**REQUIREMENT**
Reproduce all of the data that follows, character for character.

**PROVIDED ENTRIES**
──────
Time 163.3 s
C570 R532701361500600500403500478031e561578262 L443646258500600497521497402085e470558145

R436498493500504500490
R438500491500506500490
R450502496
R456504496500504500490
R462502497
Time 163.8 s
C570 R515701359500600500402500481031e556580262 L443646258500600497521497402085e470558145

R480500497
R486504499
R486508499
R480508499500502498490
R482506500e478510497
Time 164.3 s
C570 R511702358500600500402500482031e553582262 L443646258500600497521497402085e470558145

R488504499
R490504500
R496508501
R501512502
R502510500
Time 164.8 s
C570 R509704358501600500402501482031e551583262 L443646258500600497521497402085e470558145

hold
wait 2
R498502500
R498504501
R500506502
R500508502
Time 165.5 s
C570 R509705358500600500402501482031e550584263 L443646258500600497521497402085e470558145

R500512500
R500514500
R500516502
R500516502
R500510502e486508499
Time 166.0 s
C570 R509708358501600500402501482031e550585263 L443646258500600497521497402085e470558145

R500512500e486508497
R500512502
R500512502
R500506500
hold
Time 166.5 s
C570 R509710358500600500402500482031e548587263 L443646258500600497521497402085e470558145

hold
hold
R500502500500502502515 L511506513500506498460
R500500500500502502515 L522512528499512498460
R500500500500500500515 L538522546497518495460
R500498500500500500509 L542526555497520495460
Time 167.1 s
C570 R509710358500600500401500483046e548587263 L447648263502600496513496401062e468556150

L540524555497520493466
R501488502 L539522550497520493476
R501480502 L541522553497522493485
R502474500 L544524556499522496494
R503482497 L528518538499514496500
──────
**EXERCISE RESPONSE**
Time 163.3 s
C570 R532701361500600500403500478031e561578262 L443646258500600497521497402085e470558145

R436498493500504500490
R438500491500506500490
R450502496
R456504496500504500490
R462502497
Time 163.8 s
C570 R515701359500600500402500481031e556580262 L443646258500600497521497402085e470558145

R480500497
R486504499
R486508499
R480508499500502498490
R482506500e478510497
Time 164.3 s
C570 R511702358500600500402500482031e553582262 L443646258500600497521497402085e470558145

R488504499
R490504500
R496508501
R501512502
R502510500
Time 164.8 s
C570 R509704358501600500402501482031e551583262 L443646258500600497521497402085e470558145

hold
wait 2
R498502500
R498504501
R500506502
R500508502
Time 165.5 s
C570 R509705358500600500402501482031e550584263 L443646258500600497521497402085e470558145

R500512500
R500514500
R500516502
R500516502
R500510502e486508499
Time 166.0 s
C570 R509708358501600500402501482031e550585263 L443646258500600497521497402085e470558145

R500512500e486508497
R500512502
R500512502
R500506500
hold
Time 166.5 s
C570 R509710358500600500402500482031e548587263 L443646258500600497521497402085e470558145

hold
hold
R500502500500502502515 L511506513500506498460
R500500500500502502515 L522512528499512498460
R500500500500500500515 L538522546497518495460
R500498500500500500509 L542526555497520495460
Time 167.1 s
C570 R509710358500600500401500483046e548587263 L447648263502600496513496401062e468556150

L540524555497520493466
R501488502 L539522550497520493476
R501480502 L541522553497522493485
R502474500 L544524556499522496494
R503482497 L528518538499514496500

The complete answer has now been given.